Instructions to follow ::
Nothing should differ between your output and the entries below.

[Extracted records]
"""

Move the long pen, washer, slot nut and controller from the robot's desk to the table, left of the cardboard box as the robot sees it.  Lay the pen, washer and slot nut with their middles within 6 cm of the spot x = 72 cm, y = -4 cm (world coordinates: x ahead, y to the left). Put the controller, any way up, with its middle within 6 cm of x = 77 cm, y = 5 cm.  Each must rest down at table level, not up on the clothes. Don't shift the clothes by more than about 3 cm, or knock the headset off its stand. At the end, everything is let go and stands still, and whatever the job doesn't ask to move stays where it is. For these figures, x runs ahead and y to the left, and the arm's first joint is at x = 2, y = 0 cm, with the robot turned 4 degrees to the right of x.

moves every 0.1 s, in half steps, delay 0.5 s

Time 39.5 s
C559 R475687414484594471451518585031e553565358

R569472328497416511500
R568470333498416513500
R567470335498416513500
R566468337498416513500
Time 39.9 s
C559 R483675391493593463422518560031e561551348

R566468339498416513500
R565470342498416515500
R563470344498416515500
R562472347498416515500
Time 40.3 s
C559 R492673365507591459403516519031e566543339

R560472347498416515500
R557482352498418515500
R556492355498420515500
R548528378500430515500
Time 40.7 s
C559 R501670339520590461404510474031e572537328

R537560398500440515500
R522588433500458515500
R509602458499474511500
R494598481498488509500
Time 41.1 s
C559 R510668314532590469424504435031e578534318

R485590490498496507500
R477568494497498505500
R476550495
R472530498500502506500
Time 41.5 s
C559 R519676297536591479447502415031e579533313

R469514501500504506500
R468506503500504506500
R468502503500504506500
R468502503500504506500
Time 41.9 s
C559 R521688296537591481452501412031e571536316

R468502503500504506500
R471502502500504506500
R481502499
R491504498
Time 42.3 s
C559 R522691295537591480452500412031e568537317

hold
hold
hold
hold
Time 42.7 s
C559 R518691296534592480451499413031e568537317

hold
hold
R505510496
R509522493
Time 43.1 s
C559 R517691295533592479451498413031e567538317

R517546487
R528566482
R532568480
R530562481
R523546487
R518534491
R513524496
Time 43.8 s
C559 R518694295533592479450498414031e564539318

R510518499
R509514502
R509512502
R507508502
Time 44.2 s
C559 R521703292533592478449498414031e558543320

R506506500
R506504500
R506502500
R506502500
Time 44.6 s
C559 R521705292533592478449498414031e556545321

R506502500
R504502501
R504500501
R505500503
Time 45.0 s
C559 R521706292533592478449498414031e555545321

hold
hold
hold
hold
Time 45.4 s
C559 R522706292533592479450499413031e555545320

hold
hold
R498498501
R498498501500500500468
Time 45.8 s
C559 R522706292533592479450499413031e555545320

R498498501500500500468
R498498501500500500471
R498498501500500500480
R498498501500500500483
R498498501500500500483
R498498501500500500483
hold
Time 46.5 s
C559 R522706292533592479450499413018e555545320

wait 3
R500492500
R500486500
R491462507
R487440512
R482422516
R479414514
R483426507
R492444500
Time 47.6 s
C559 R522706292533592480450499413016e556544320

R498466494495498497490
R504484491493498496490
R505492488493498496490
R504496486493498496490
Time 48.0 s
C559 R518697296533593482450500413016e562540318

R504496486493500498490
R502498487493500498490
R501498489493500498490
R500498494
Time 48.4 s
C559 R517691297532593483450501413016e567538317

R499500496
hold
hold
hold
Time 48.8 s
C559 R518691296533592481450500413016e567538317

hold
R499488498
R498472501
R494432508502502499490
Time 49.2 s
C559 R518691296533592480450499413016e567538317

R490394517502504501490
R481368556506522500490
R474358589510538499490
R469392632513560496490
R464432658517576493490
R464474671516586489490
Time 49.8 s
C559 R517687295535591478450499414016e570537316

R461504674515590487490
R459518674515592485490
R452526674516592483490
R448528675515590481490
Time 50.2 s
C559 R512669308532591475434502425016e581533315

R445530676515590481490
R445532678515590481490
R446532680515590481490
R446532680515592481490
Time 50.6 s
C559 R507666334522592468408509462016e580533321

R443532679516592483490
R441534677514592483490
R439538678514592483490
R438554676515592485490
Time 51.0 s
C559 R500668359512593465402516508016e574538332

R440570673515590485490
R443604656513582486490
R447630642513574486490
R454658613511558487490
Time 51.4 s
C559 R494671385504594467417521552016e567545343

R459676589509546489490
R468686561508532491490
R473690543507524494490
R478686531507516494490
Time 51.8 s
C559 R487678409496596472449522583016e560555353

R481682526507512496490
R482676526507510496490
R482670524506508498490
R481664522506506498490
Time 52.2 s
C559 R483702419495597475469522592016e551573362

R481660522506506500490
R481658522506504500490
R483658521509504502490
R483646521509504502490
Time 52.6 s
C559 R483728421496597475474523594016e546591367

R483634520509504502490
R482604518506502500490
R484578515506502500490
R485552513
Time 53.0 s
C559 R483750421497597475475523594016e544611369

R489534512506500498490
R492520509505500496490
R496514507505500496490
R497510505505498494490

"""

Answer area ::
Move the long pen, washer, slot nut and controller from the robot's desk to the table, left of the cardboard box as the robot sees it.  Lay the pen, washer and slot nut with their middles within 6 cm of the spot x = 72 cm, y = -4 cm (world coordinates: x ahead, y to the left). Put the controller, any way up, with its middle within 6 cm of x = 77 cm, y = 5 cm.  Each must rest down at table level, not up on the clothes. Don't shift the clothes by more than about 3 cm, or knock the headset off its stand. At the end, everything is let go and stands still, and whatever the job doesn't ask to move stays where it is. For these figures, x runs ahead and y to the left, and the arm's first joint is at x = 2, y = 0 cm, with the robot turned 4 degrees to the right of x.

moves every 0.1 s, in half steps, delay 0.5 s

Time 39.5 s
C559 R475687414484594471451518585031e553565358

R569472328497416511500
R568470333498416513500
R567470335498416513500
R566468337498416513500
Time 39.9 s
C559 R483675391493593463422518560031e561551348

R566468339498416513500
R565470342498416515500
R563470344498416515500
R562472347498416515500
Time 40.3 s
C559 R492673365507591459403516519031e566543339

R560472347498416515500
R557482352498418515500
R556492355498420515500
R548528378500430515500
Time 40.7 s
C559 R501670339520590461404510474031e572537328

R537560398500440515500
R522588433500458515500
R509602458499474511500
R494598481498488509500
Time 41.1 s
C559 R510668314532590469424504435031e578534318

R485590490498496507500
R477568494497498505500
R476550495
R472530498500502506500
Time 41.5 s
C559 R519676297536591479447502415031e579533313

R469514501500504506500
R468506503500504506500
R468502503500504506500
R468502503500504506500
Time 41.9 s
C559 R521688296537591481452501412031e571536316

R468502503500504506500
R471502502500504506500
R481502499
R491504498
Time 42.3 s
C559 R522691295537591480452500412031e568537317

hold
hold
hold
hold
Time 42.7 s
C559 R518691296534592480451499413031e568537317

hold
hold
R505510496
R509522493
Time 43.1 s
C559 R517691295533592479451498413031e567538317

R517546487
R528566482
R532568480
R530562481
R523546487
R518534491
R513524496
Time 43.8 s
C559 R518694295533592479450498414031e564539318

R510518499
R509514502
R509512502
R507508502
Time 44.2 s
C559 R521703292533592478449498414031e558543320

R506506500
R506504500
R506502500
R506502500
Time 44.6 s
C559 R521705292533592478449498414031e556545321

R506502500
R504502501
R504500501
R505500503
Time 45.0 s
C559 R521706292533592478449498414031e555545321

hold
hold
hold
hold
Time 45.4 s
C559 R522706292533592479450499413031e555545320

hold
hold
R498498501
R498498501500500500468
Time 45.8 s
C559 R522706292533592479450499413031e555545320

R498498501500500500468
R498498501500500500471
R498498501500500500480
R498498501500500500483
R498498501500500500483
R498498501500500500483
hold
Time 46.5 s
C559 R522706292533592479450499413018e555545320

wait 3
R500492500
R500486500
R491462507
R487440512
R482422516
R479414514
R483426507
R492444500
Time 47.6 s
C559 R522706292533592480450499413016e556544320

R498466494495498497490
R504484491493498496490
R505492488493498496490
R504496486493498496490
Time 48.0 s
C559 R518697296533593482450500413016e562540318

R504496486493500498490
R502498487493500498490
R501498489493500498490
R500498494
Time 48.4 s
C559 R517691297532593483450501413016e567538317

R499500496
hold
hold
hold
Time 48.8 s
C559 R518691296533592481450500413016e567538317

hold
R499488498
R498472501
R494432508502502499490
Time 49.2 s
C559 R518691296533592480450499413016e567538317

R490394517502504501490
R481368556506522500490
R474358589510538499490
R469392632513560496490
R464432658517576493490
R464474671516586489490
Time 49.8 s
C559 R517687295535591478450499414016e570537316

R461504674515590487490
R459518674515592485490
R452526674516592483490
R448528675515590481490
Time 50.2 s
C559 R512669308532591475434502425016e581533315

R445530676515590481490
R445532678515590481490
R446532680515590481490
R446532680515592481490
Time 50.6 s
C559 R507666334522592468408509462016e580533321

R443532679516592483490
R441534677514592483490
R439538678514592483490
R438554676515592485490
Time 51.0 s
C559 R500668359512593465402516508016e574538332

R440570673515590485490
R443604656513582486490
R447630642513574486490
R454658613511558487490
Time 51.4 s
C559 R494671385504594467417521552016e567545343

R459676589509546489490
R468686561508532491490
R473690543507524494490
R478686531507516494490
Time 51.8 s
C559 R487678409496596472449522583016e560555353

R481682526507512496490
R482676526507510496490
R482670524506508498490
R481664522506506498490
Time 52.2 s
C559 R483702419495597475469522592016e551573362

R481660522506506500490
R481658522506504500490
R483658521509504502490
R483646521509504502490
Time 52.6 s
C559 R483728421496597475474523594016e546591367

R483634520509504502490
R482604518506502500490
R484578515506502500490
R485552513
Time 53.0 s
C559 R483750421497597475475523594016e544611369

R489534512506500498490
R492520509505500496490
R496514507505500496490
R497510505505498494490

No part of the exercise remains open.